Sunday, January 09, 2011

A Quick Word On... MONA founder David Walsh (Heroes #1)

This long-overdue blog is the first in a series that I am tentatively titling 'Heroes'. My hope for 'Heroes' is that it will chronicle people rather than pieces of art themselves; people who have impressed me and inspired me, and who continue to do incredible and wonderful things. They may be artists, writers, sportspeople, or particularly brilliant minds of any field. To start with though, it's someone close to home. This is my tribute to MONA founder David Walsh.

They call it a 'subversive Disneyland', a labyrinthine series of tunnels in an underground world best accessed by ferry, filled with a rarities and oddities. In one room it is the sarcophagus of a mummy, preserved in its decorative Egyptian tomb, in another, it is the life-like image of a dead suicide bomber, preserved in carved chocolate. It's room after room of this stuff, hundreds of objects, paintings and artifacts that represent one man's private collection of the awe-inspiring and stomach-churning. Only in America I hear you say? That's the best part. It's Tasmanian.

It's called the Museum of Old and New Art, or MONA, a term which Tasmanians may be familiar with even though the museum itself doesn't open til the end of the month. Walsh's family of curiosity keepers are also responsible for the organisation of the MONA 'Festival of Music and the Arts' (MONA FOMA), which has now been running for three years. It brings some of the worlds biggest and most brilliant alternative acts from right around the world into Hobart for one week, and best of all, thanks to Walsh's generosity and matching funding from the government, pretty much everything is free. It's curated by Ex-Violent-Femmes guitarist Brian Ritchie, another possible genius who just happens to be hiding somewhere in Ye Olde Hobart Town, and as far as Hobartians should be concerned, it's the cultural event of the year.
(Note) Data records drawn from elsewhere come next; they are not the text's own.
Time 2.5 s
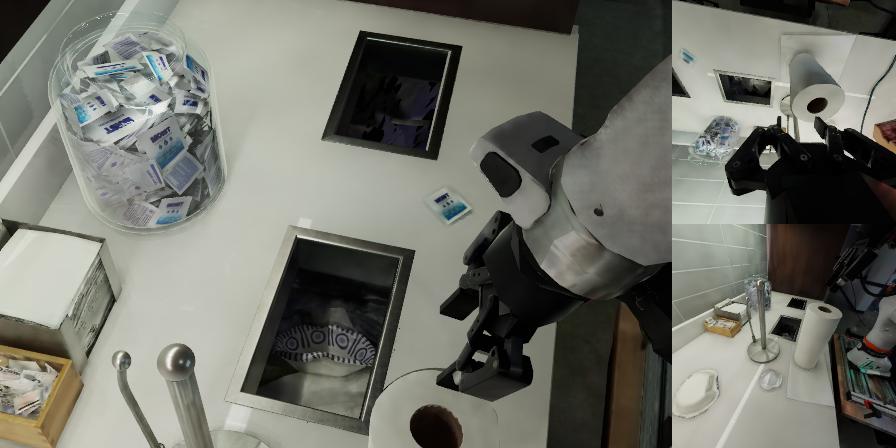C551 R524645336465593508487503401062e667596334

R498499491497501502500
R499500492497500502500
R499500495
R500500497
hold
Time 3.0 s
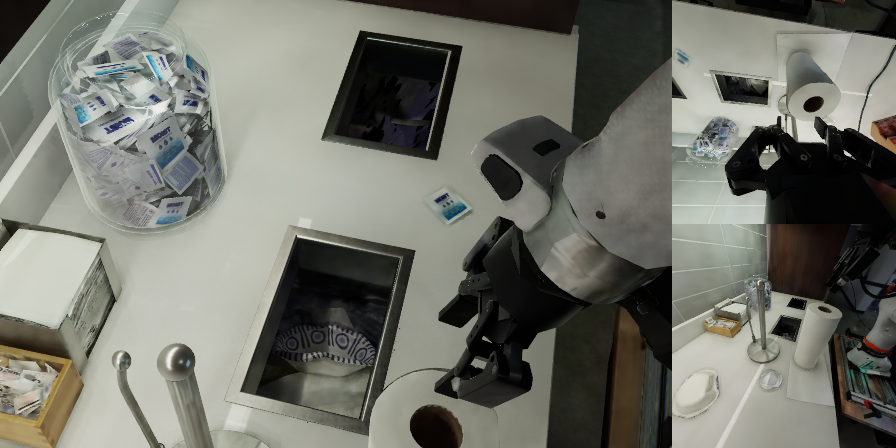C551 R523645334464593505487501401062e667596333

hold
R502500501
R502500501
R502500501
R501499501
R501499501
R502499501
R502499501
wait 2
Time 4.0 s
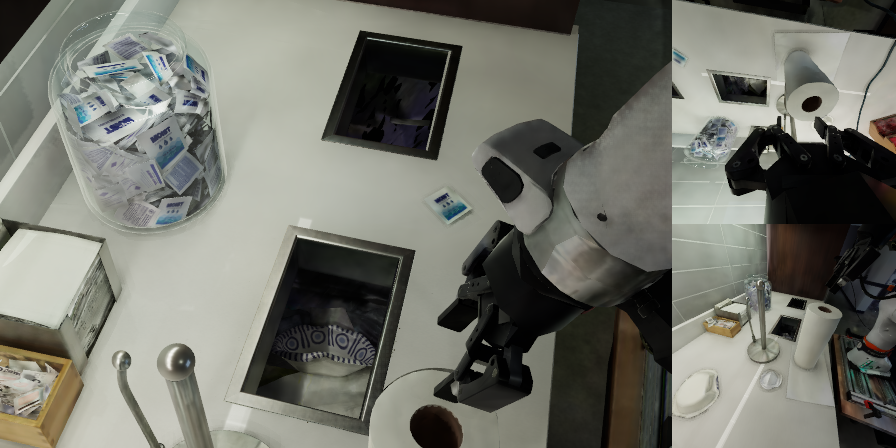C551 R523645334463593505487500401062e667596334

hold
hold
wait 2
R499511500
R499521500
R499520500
Of course it's reasonable to ask where the hell all this money has come from. The name 'David Walsh' doesn't stir memories of any particular songs, or long-forgotten-but-still-royalty-receiving film stars. Walsh is what's known as a 'professional gambler'. Once a card counter, these days he's found more economical joy from a mathematical system that guarantees some big victories in horse racing bets. Someone's gotta win, and it looks like most of the time it's David Walsh.

It's easy to get frustrated about someone snaffling up a few million the easy way, but you can't help but love someone who - as my brother put it - "sounds like Willy Wonka'. Walsh is making massive investments in the culture of the state, first it was his Moorilla brewery and vineyard, then the MONA FOMA festival whose ridiculous free entry statement made it an absolute no-brainer to go to everything. Now the museum is free, and whether people want to come and see the exhibits again to be re-inspired, or just 'refresh their outrage', Walsh is up for it all.

And for me this is the thing that makes David a hero. Someone like me who wants to write should surround themself with art - actually screw that - someone who wants to be a human should surround themself with art. Challenging, interesting, world-class art. To a certain degree this is easy - the internet means that we can now download with a few simple clicks the best movies, television and music from around the world. But sometimes art has to be physically seen in all its glory - who can really get a sense of Sidney Nolan's 'Snake' without having it physically in front of them at its full 49m length? Who can truly understand the music of the Fourplay string quartet until they've seen in reality those fingers slide so magically along those strings? Until they've heard the music as it lives? Walsh gets it. And he's making sure everyone else gets it too, not just those who can afford it. The secrets of the museum are still coming to light, but if the festival line-up is any indication of its quality we have great things in store. This year's MONA FOMA brings some of my most anticipated acts to Tassie - Neil Gaiman will be reading a story backed by Fourplay string quartet and with illustrations by acclaimed artist Eddie Campbell. There's (his wife!) Amanda Palmer, there's Philip Glass, there's the Jon Spencer Blues Explosion, there's Grinderman... Oh god, the list goes on and it's all awesome.

I was speaking to my Nan about Walsh's gambling winnings and she said 'well if he puts the money back into the community he can win as much as he likes'. I couldn't agree more. David Walsh is an absolute legend, and his tireless efforts have led to what I anticipate will be the greatest and most exciting week of 2011. To him, and all associated with MONA and the MONA FOMA festival I wish only the greatest success, and express my heartfelt thanks and excitement.

You guys are heroes, and I can't wait to explore the world you've created. From everyone in Tasmania - thank you.